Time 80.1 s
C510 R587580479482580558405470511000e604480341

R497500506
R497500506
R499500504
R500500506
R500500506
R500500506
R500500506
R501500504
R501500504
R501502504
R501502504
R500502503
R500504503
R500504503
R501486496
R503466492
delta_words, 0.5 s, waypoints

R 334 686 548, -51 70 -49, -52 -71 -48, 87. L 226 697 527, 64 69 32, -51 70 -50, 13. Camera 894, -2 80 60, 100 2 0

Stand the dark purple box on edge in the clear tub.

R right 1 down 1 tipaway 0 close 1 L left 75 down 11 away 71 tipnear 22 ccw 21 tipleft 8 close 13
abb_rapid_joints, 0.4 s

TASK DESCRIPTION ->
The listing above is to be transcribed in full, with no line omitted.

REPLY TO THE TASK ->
Time 80.1 s
C510 R587580479482580558405470511000e604480341

R497500506
R497500506
R499500504
R500500506
R500500506
R500500506
R500500506
R501500504
R501500504
R501502504
R501502504
R500502503
R500504503
R500504503
R501486496
R503466492
delta_words, 0.5 s, waypoints

R 334 686 548, -51 70 -49, -52 -71 -48, 87. L 226 697 527, 64 69 32, -51 70 -50, 13. Camera 894, -2 80 60, 100 2 0

Stand the dark purple box on edge in the clear tub.

R right 1 down 1 tipaway 0 close 1 L left 75 down 11 away 71 tipnear 22 ccw 21 tipleft 8 close 13
abb_rapid_joints, 0.4 s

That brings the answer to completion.